Wednesday, March 8, 2017

BUTTERWEEDS

After the rain last night, the weatherman predicted a cloudy day, but the sun is shining and my thoughts turn to a cache of gold I saw today in a ditch—butterweeds blooming in a large colony. These robust flowers that belong to the sunflower family had been ignored by the wild and crazy mowers that destroy highway wildflowers, and I'm happy I saw them bloom before I depart for The Mountain in Tennessee. Last week, we brought a cluster of them indoors, and they lasted for a week, a lengthy stay for wildflowers.

The sunflower family produces some of the cheeriest blooms in the plant kingdom.

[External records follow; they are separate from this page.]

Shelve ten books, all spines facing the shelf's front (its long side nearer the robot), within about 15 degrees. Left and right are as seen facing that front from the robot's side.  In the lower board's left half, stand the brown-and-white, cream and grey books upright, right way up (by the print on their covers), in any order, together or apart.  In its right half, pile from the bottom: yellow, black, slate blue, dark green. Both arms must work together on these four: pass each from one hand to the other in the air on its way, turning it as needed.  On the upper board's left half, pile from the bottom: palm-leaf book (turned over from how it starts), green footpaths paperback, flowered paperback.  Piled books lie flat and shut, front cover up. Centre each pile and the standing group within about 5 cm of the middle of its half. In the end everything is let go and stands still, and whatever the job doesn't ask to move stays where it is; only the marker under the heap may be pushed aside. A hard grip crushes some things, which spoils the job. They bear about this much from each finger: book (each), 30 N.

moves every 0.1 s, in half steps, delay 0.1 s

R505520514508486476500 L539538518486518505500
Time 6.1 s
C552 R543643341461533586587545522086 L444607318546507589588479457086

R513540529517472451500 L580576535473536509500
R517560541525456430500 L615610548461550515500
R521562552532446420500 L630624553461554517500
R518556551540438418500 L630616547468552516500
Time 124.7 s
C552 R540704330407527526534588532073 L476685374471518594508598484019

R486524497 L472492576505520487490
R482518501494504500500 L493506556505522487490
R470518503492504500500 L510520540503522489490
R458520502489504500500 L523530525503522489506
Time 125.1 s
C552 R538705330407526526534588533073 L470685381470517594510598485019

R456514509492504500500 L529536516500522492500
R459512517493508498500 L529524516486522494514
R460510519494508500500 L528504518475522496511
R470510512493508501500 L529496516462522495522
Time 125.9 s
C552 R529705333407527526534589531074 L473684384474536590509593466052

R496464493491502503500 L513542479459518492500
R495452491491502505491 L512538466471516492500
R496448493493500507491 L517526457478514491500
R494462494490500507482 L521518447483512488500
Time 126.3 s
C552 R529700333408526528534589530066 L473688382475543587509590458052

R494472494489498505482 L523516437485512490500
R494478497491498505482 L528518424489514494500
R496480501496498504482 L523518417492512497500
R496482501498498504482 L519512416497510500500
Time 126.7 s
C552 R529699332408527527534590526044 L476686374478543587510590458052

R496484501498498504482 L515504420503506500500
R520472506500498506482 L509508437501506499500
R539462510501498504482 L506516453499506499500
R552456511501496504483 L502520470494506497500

I remember when my friend, Janet Faulk-Gonzales, decided to cultivate a field of sunflowers, designed a special card advertising them as "Radiant Faces," and sold them at the open market in downtown New Iberia, Louisiana for a short spell. As she was the sole caretaker for this agricultural project, she closed her business after farming one season of blooms. She decided that watering and weeding chores were too demanding as a "moonlighting" job.

Although sunflowers enjoy good press, butterweeds are regarded as noxious plants in some states; e.g., Ohio. Such prohibitions don't affect this wildflower's will to endure in other states, and in the early spring, our Louisiana mosquitoes stay busy pollinating them. (By the way, only the male mosquito feeds on nectar.) Also, the blooms of butterweeds are sometimes used in making dyes and are useful as well as beautiful.

Back in the late 70's, my botanist friend, Dr. Victoria Sullivan, who has notebooks filled with unpublished poetry, published a snippet about butterweeds in the Connecticut Fireside Review. This snippet is a better response to sighting a field of golden butterweed than this blog.

It's entitled "Wildflower":

Butterweeds decorate the ditch,
temptresses in the springtime,
yellow dresses waving
in the warm April sun,
hiding their sweet nectar,
anxious to give some bee a tumble.

In Tennessee, I've mistaken a field of rapeseed for butterweed, but the former belongs to another family of flowers cultivated and used for Canola oil. The sight of a sheet of the rapeseed in bloom is as pleasing a vision as the butterweed, so I'll have the opportunity to see another field of gold soon.

P.S. Happy International Women's Day. Enjoy your day off! You can see I'm honoring the suggestion to refrain from labor today by creating a shorter blog.